Infinita

Familie Flöz
Familie Flöz
Pleasance Courtyard

Infinita

Familie Flöz makes a welcome return to the Fringe this year with Infinita. This internationally acclaimed mime troupe brings a much more touching and emotive story that juxtaposes youngsters in their infancy and people in their old age completing the journey through life.

It is quite a change from their previous shows Hotel Paradiso and Teatro Delusio but still has their remarkable trademark mask theatre style that is truly stunning to watch.

As the audience enter, there is a silhouetted funeral procession to the sound of a tolling church bell. This is the end of someone’s life.

On the other scale, we have a young baby tentatively learning to stand and walk and the awkward squabbles of toddlers as they test each other out.

By contrast, we have the inhabitants of the care home. A new wheelchair-bound man is distraught and having to leave his wife and seeks solace in playing the piano.
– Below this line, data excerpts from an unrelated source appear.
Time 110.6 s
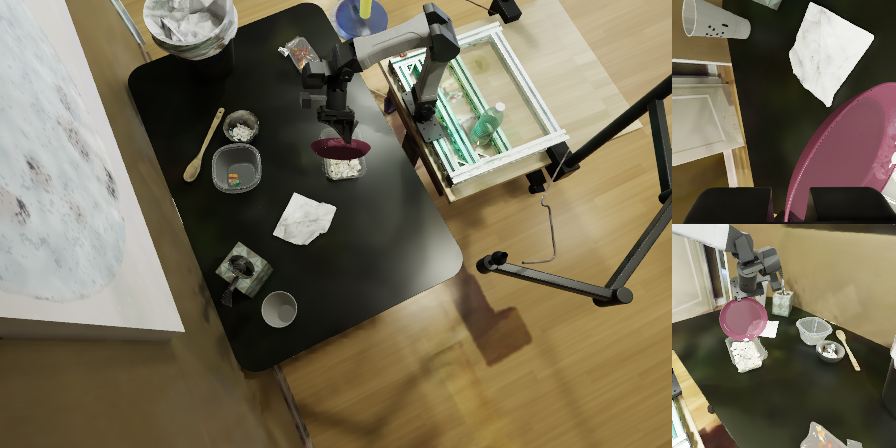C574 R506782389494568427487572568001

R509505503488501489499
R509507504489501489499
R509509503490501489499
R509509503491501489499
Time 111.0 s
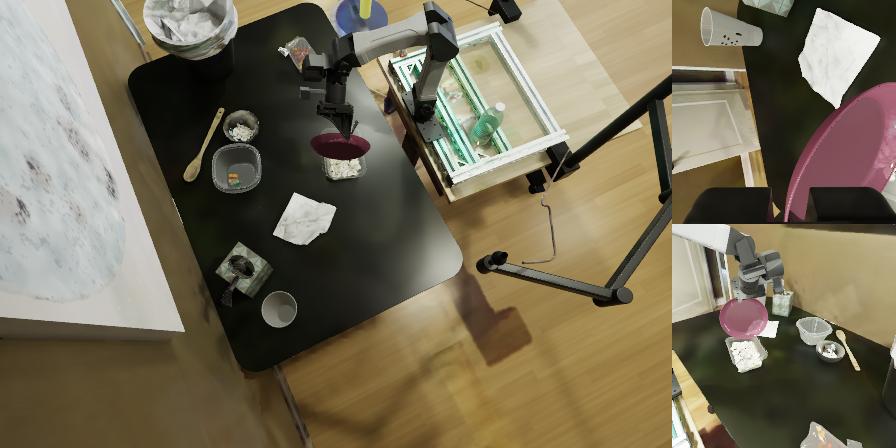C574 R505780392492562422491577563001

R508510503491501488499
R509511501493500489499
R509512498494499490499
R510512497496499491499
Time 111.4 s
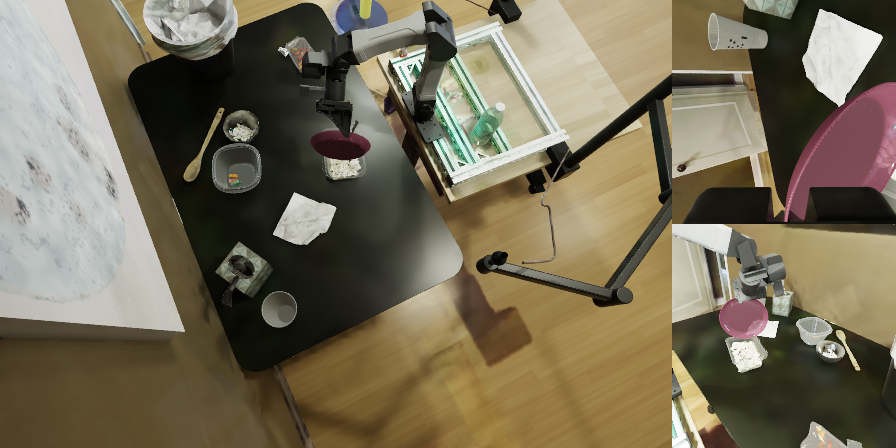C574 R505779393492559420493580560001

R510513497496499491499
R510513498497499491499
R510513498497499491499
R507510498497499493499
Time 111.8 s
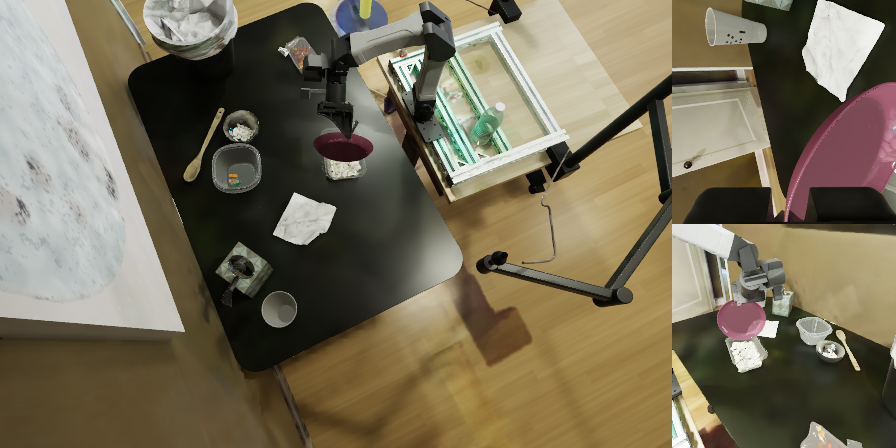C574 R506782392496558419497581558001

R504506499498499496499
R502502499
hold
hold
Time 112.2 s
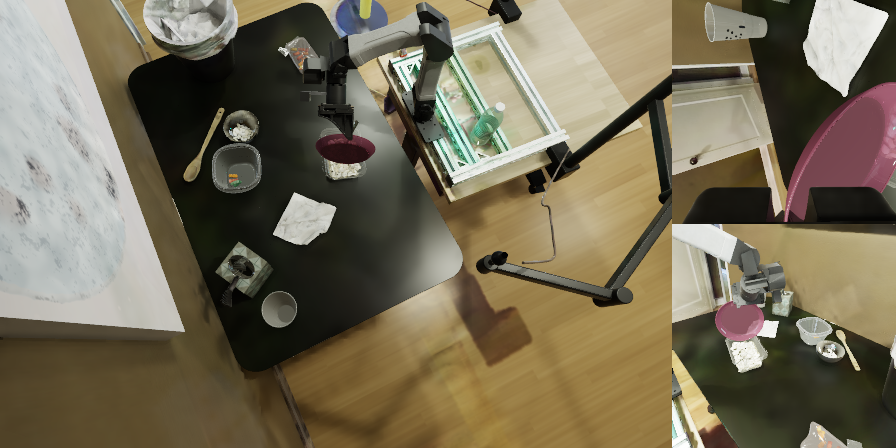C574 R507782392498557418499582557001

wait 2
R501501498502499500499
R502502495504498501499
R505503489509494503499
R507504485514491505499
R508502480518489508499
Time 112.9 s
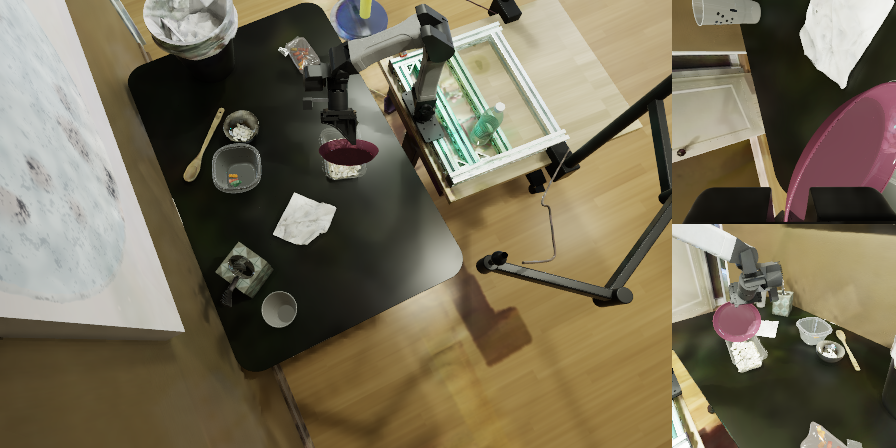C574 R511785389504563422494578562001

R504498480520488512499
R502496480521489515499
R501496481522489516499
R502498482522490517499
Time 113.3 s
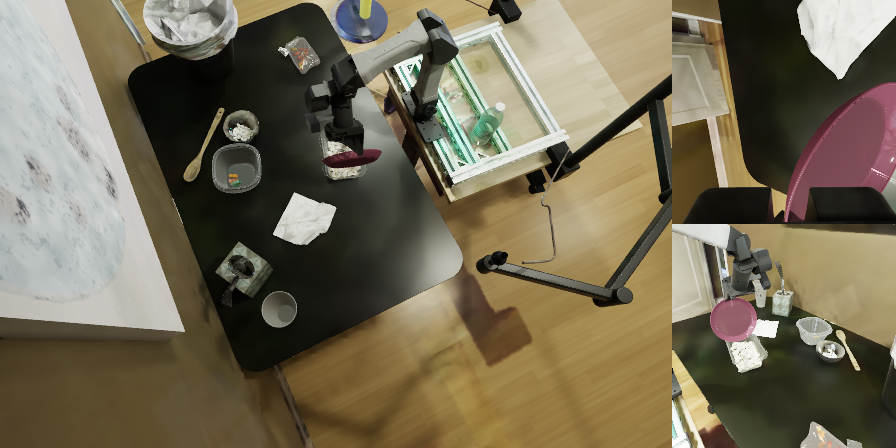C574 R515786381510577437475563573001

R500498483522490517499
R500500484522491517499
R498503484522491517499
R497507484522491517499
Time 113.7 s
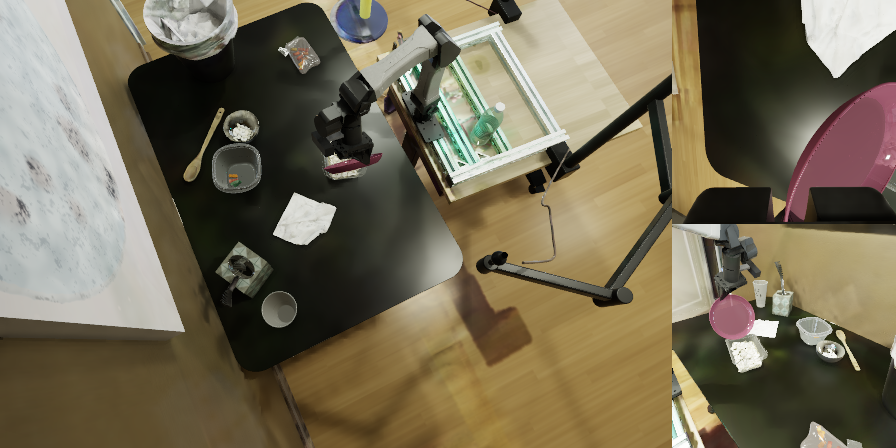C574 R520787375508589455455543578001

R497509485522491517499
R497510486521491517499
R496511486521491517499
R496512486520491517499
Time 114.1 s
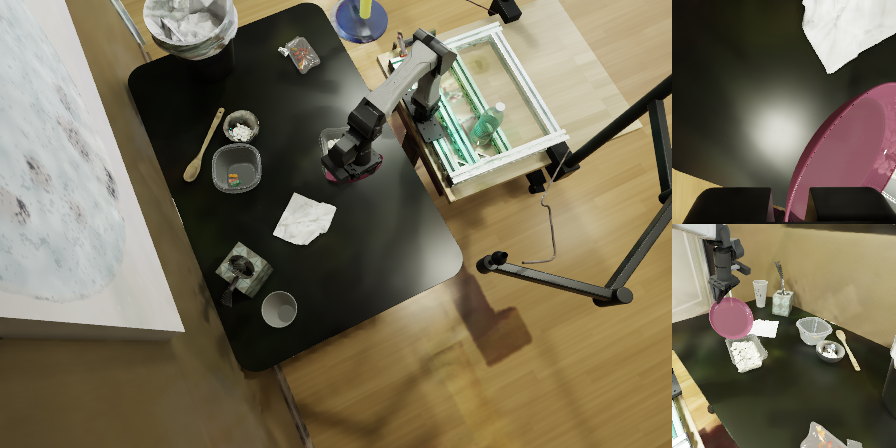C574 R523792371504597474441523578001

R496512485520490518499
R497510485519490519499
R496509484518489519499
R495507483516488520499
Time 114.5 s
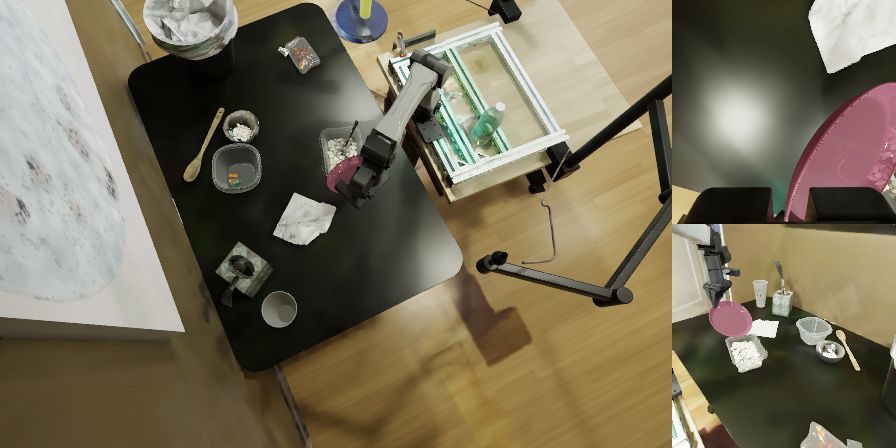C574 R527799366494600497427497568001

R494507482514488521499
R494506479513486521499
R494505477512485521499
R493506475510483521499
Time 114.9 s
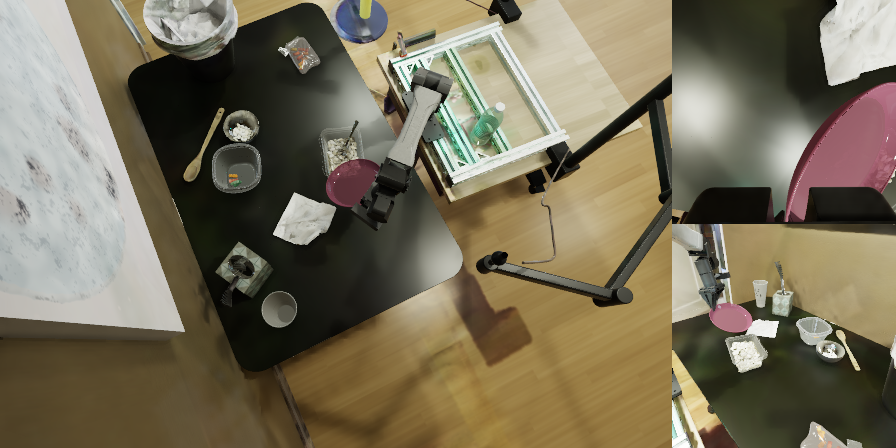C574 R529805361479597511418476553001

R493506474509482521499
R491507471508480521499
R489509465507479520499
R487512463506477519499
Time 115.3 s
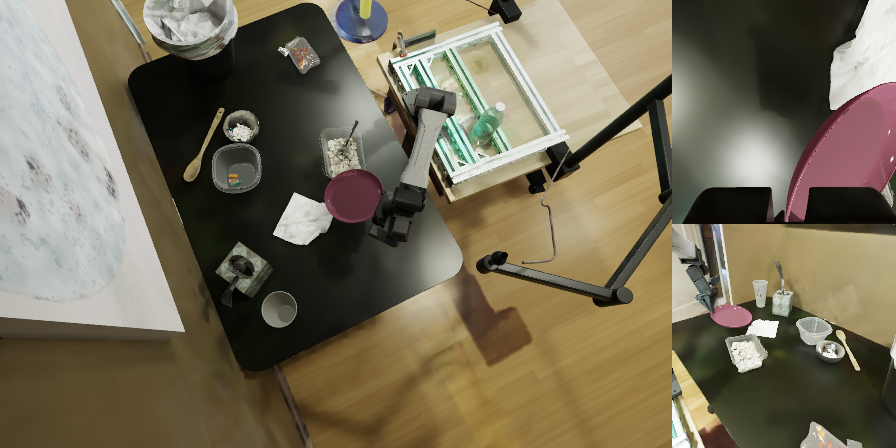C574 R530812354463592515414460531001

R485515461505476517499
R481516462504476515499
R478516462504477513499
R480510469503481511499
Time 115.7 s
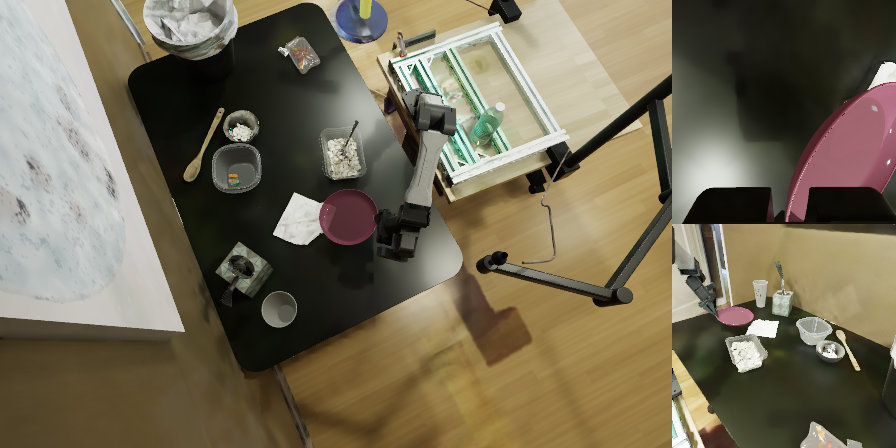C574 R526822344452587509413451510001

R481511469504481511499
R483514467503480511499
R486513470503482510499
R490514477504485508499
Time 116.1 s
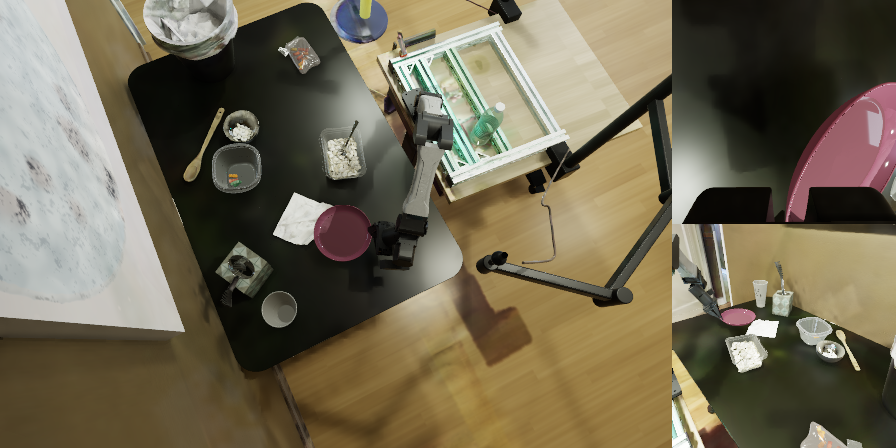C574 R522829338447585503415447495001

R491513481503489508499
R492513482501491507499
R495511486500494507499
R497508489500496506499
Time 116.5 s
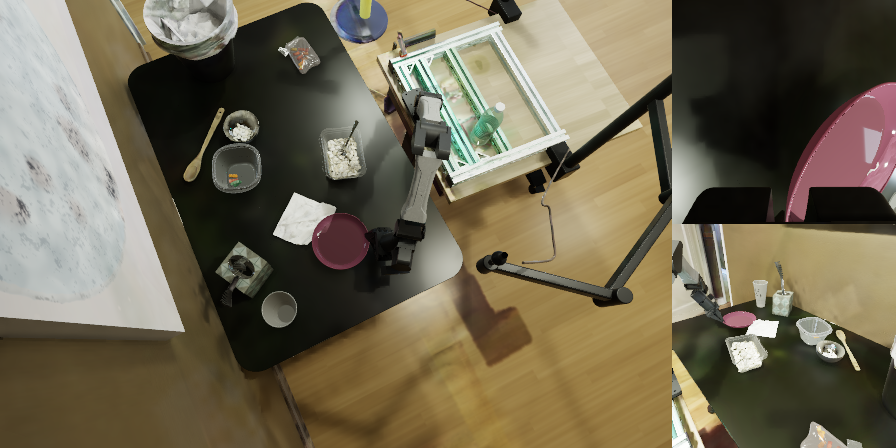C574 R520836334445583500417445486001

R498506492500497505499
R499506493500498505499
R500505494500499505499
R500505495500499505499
Then there is the incontinent anxious resident, a resident who is addicted to his pills and a rather sophisticated gent who has desires on the female care assistant.

When the three old men sit on a bench listening to the radio, we are treated to a masterclass of comic inventiveness.

There is much to enjoy in the playfulness of the children on a giant chair and table trying to rescue a radio and the fun they have with a large blue ball they throw back and forwards with the audience.

Silke Meyer and Andrea Dihm’s black and white video animation adds a new dimension to the piece which is perhaps less effective.

This is masked physical theatre work at its finest and a joy to watch.